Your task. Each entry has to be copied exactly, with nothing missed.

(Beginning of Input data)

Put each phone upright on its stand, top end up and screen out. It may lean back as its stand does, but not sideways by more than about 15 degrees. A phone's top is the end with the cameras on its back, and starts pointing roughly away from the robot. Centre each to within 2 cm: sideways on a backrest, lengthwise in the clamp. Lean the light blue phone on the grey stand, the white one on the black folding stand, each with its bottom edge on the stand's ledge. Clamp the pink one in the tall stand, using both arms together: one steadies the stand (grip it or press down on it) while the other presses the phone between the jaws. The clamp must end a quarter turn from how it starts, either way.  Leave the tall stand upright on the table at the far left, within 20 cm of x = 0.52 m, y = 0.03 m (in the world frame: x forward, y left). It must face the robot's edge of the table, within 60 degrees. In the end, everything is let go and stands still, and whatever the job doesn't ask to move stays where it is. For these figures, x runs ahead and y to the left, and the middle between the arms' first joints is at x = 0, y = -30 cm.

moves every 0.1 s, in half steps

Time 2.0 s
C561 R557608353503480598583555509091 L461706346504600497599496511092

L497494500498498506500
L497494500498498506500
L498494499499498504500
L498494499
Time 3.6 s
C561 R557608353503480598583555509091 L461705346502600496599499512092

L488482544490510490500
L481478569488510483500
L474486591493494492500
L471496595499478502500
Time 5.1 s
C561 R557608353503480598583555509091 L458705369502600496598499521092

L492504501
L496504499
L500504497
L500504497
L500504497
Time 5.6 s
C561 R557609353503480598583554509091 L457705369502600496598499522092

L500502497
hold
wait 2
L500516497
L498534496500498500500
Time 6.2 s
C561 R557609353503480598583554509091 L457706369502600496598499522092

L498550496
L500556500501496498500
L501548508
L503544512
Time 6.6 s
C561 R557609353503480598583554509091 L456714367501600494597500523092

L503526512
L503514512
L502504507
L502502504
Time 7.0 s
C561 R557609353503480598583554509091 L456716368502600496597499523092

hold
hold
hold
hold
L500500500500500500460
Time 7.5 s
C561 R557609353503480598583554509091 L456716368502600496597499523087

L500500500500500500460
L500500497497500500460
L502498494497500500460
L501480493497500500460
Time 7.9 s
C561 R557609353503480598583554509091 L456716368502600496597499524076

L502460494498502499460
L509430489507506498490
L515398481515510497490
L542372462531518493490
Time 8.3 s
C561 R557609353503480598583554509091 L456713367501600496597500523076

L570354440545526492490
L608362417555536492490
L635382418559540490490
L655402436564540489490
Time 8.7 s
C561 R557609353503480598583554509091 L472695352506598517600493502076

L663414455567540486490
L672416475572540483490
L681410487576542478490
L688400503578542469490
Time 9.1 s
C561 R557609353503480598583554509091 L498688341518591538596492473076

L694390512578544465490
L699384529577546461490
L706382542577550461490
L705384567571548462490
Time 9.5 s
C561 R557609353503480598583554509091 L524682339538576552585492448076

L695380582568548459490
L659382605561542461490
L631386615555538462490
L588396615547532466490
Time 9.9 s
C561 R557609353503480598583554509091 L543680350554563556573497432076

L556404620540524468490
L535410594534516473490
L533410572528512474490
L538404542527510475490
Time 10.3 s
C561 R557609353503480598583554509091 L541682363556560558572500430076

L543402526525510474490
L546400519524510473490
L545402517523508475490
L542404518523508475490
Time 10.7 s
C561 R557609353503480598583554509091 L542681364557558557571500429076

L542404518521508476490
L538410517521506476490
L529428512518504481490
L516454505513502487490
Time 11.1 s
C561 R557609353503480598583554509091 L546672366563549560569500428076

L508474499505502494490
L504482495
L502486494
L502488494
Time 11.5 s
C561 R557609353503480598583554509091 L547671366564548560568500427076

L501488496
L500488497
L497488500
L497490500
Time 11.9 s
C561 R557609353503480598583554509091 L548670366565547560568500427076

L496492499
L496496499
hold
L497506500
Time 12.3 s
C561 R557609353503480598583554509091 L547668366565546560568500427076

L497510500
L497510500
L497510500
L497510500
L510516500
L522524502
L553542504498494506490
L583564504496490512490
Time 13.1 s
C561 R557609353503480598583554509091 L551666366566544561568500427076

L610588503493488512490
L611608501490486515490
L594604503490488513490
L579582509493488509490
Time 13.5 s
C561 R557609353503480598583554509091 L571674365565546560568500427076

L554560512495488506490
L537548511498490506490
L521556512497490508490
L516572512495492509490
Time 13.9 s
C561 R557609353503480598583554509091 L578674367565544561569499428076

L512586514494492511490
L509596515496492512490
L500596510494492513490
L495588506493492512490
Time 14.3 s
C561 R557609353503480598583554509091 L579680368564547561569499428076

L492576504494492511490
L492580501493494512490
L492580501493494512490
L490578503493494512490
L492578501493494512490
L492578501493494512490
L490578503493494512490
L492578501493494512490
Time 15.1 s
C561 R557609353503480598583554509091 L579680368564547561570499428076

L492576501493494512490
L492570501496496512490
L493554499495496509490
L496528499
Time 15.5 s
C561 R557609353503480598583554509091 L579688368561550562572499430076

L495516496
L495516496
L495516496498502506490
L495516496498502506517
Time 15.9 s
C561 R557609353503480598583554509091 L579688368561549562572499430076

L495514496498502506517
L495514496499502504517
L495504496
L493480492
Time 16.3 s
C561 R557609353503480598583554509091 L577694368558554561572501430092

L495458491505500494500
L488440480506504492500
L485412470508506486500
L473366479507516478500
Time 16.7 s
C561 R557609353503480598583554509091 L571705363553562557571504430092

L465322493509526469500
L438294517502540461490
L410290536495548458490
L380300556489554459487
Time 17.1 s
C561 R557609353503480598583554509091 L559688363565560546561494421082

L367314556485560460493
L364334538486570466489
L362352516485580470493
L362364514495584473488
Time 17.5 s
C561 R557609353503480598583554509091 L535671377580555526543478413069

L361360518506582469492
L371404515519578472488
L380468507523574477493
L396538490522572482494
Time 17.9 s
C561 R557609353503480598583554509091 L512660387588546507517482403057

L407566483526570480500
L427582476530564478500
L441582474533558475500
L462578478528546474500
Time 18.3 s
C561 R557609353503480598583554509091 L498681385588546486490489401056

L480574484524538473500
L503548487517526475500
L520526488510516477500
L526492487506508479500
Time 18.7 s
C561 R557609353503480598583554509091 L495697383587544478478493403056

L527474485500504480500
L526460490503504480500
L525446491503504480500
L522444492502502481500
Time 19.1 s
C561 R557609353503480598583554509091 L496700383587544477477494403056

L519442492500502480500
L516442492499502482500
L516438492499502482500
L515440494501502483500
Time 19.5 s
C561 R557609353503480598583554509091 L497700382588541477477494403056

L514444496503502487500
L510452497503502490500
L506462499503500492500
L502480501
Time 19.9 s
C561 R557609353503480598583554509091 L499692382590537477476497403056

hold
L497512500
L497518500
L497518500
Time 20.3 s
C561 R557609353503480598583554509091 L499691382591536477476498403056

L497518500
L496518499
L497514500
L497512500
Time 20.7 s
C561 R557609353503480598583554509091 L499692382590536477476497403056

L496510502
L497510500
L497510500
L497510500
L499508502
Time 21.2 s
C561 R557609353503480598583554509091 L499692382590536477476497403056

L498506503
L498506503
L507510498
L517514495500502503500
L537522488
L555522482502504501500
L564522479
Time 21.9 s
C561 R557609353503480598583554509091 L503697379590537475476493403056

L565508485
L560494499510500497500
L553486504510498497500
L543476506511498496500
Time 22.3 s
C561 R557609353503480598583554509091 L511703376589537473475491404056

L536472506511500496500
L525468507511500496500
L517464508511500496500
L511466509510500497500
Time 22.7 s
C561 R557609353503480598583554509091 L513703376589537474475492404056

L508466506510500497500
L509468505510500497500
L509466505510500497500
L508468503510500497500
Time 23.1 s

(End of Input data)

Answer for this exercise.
Put each phone upright on its stand, top end up and screen out. It may lean back as its stand does, but not sideways by more than about 15 degrees. A phone's top is the end with the cameras on its back, and starts pointing roughly away from the robot. Centre each to within 2 cm: sideways on a backrest, lengthwise in the clamp. Lean the light blue phone on the grey stand, the white one on the black folding stand, each with its bottom edge on the stand's ledge. Clamp the pink one in the tall stand, using both arms together: one steadies the stand (grip it or press down on it) while the other presses the phone between the jaws. The clamp must end a quarter turn from how it starts, either way.  Leave the tall stand upright on the table at the far left, within 20 cm of x = 0.52 m, y = 0.03 m (in the world frame: x forward, y left). It must face the robot's edge of the table, within 60 degrees. In the end, everything is let go and stands still, and whatever the job doesn't ask to move stays where it is. For these figures, x runs ahead and y to the left, and the middle between the arms' first joints is at x = 0, y = -30 cm.

moves every 0.1 s, in half steps

Time 2.0 s
C561 R557608353503480598583555509091 L461706346504600497599496511092

L497494500498498506500
L497494500498498506500
L498494499499498504500
L498494499
Time 3.6 s
C561 R557608353503480598583555509091 L461705346502600496599499512092

L488482544490510490500
L481478569488510483500
L474486591493494492500
L471496595499478502500
Time 5.1 s
C561 R557608353503480598583555509091 L458705369502600496598499521092

L492504501
L496504499
L500504497
L500504497
L500504497
Time 5.6 s
C561 R557609353503480598583554509091 L457705369502600496598499522092

L500502497
hold
wait 2
L500516497
L498534496500498500500
Time 6.2 s
C561 R557609353503480598583554509091 L457706369502600496598499522092

L498550496
L500556500501496498500
L501548508
L503544512
Time 6.6 s
C561 R557609353503480598583554509091 L456714367501600494597500523092

L503526512
L503514512
L502504507
L502502504
Time 7.0 s
C561 R557609353503480598583554509091 L456716368502600496597499523092

hold
hold
hold
hold
L500500500500500500460
Time 7.5 s
C561 R557609353503480598583554509091 L456716368502600496597499523087

L500500500500500500460
L500500497497500500460
L502498494497500500460
L501480493497500500460
Time 7.9 s
C561 R557609353503480598583554509091 L456716368502600496597499524076

L502460494498502499460
L509430489507506498490
L515398481515510497490
L542372462531518493490
Time 8.3 s
C561 R557609353503480598583554509091 L456713367501600496597500523076

L570354440545526492490
L608362417555536492490
L635382418559540490490
L655402436564540489490
Time 8.7 s
C561 R557609353503480598583554509091 L472695352506598517600493502076

L663414455567540486490
L672416475572540483490
L681410487576542478490
L688400503578542469490
Time 9.1 s
C561 R557609353503480598583554509091 L498688341518591538596492473076

L694390512578544465490
L699384529577546461490
L706382542577550461490
L705384567571548462490
Time 9.5 s
C561 R557609353503480598583554509091 L524682339538576552585492448076

L695380582568548459490
L659382605561542461490
L631386615555538462490
L588396615547532466490
Time 9.9 s
C561 R557609353503480598583554509091 L543680350554563556573497432076

L556404620540524468490
L535410594534516473490
L533410572528512474490
L538404542527510475490
Time 10.3 s
C561 R557609353503480598583554509091 L541682363556560558572500430076

L543402526525510474490
L546400519524510473490
L545402517523508475490
L542404518523508475490
Time 10.7 s
C561 R557609353503480598583554509091 L542681364557558557571500429076

L542404518521508476490
L538410517521506476490
L529428512518504481490
L516454505513502487490
Time 11.1 s
C561 R557609353503480598583554509091 L546672366563549560569500428076

L508474499505502494490
L504482495
L502486494
L502488494
Time 11.5 s
C561 R557609353503480598583554509091 L547671366564548560568500427076

L501488496
L500488497
L497488500
L497490500
Time 11.9 s
C561 R557609353503480598583554509091 L548670366565547560568500427076

L496492499
L496496499
hold
L497506500
Time 12.3 s
C561 R557609353503480598583554509091 L547668366565546560568500427076

L497510500
L497510500
L497510500
L497510500
L510516500
L522524502
L553542504498494506490
L583564504496490512490
Time 13.1 s
C561 R557609353503480598583554509091 L551666366566544561568500427076

L610588503493488512490
L611608501490486515490
L594604503490488513490
L579582509493488509490
Time 13.5 s
C561 R557609353503480598583554509091 L571674365565546560568500427076

L554560512495488506490
L537548511498490506490
L521556512497490508490
L516572512495492509490
Time 13.9 s
C561 R557609353503480598583554509091 L578674367565544561569499428076

L512586514494492511490
L509596515496492512490
L500596510494492513490
L495588506493492512490
Time 14.3 s
C561 R557609353503480598583554509091 L579680368564547561569499428076

L492576504494492511490
L492580501493494512490
L492580501493494512490
L490578503493494512490
L492578501493494512490
L492578501493494512490
L490578503493494512490
L492578501493494512490
Time 15.1 s
C561 R557609353503480598583554509091 L579680368564547561570499428076

L492576501493494512490
L492570501496496512490
L493554499495496509490
L496528499
Time 15.5 s
C561 R557609353503480598583554509091 L579688368561550562572499430076

L495516496
L495516496
L495516496498502506490
L495516496498502506517
Time 15.9 s
C561 R557609353503480598583554509091 L579688368561549562572499430076

L495514496498502506517
L495514496499502504517
L495504496
L493480492
Time 16.3 s
C561 R557609353503480598583554509091 L577694368558554561572501430092

L495458491505500494500
L488440480506504492500
L485412470508506486500
L473366479507516478500
Time 16.7 s
C561 R557609353503480598583554509091 L571705363553562557571504430092

L465322493509526469500
L438294517502540461490
L410290536495548458490
L380300556489554459487
Time 17.1 s
C561 R557609353503480598583554509091 L559688363565560546561494421082

L367314556485560460493
L364334538486570466489
L362352516485580470493
L362364514495584473488
Time 17.5 s
C561 R557609353503480598583554509091 L535671377580555526543478413069

L361360518506582469492
L371404515519578472488
L380468507523574477493
L396538490522572482494
Time 17.9 s
C561 R557609353503480598583554509091 L512660387588546507517482403057

L407566483526570480500
L427582476530564478500
L441582474533558475500
L462578478528546474500
Time 18.3 s
C561 R557609353503480598583554509091 L498681385588546486490489401056

L480574484524538473500
L503548487517526475500
L520526488510516477500
L526492487506508479500
Time 18.7 s
C561 R557609353503480598583554509091 L495697383587544478478493403056

L527474485500504480500
L526460490503504480500
L525446491503504480500
L522444492502502481500
Time 19.1 s
C561 R557609353503480598583554509091 L496700383587544477477494403056

L519442492500502480500
L516442492499502482500
L516438492499502482500
L515440494501502483500
Time 19.5 s
C561 R557609353503480598583554509091 L497700382588541477477494403056

L514444496503502487500
L510452497503502490500
L506462499503500492500
L502480501
Time 19.9 s
C561 R557609353503480598583554509091 L499692382590537477476497403056

hold
L497512500
L497518500
L497518500
Time 20.3 s
C561 R557609353503480598583554509091 L499691382591536477476498403056

L497518500
L496518499
L497514500
L497512500
Time 20.7 s
C561 R557609353503480598583554509091 L499692382590536477476497403056

L496510502
L497510500
L497510500
L497510500
L499508502
Time 21.2 s
C561 R557609353503480598583554509091 L499692382590536477476497403056

L498506503
L498506503
L507510498
L517514495500502503500
L537522488
L555522482502504501500
L564522479
Time 21.9 s
C561 R557609353503480598583554509091 L503697379590537475476493403056

L565508485
L560494499510500497500
L553486504510498497500
L543476506511498496500
Time 22.3 s
C561 R557609353503480598583554509091 L511703376589537473475491404056

L536472506511500496500
L525468507511500496500
L517464508511500496500
L511466509510500497500
Time 22.7 s
C561 R557609353503480598583554509091 L513703376589537474475492404056

L508466506510500497500
L509468505510500497500
L509466505510500497500
L508468503510500497500
Time 23.1 s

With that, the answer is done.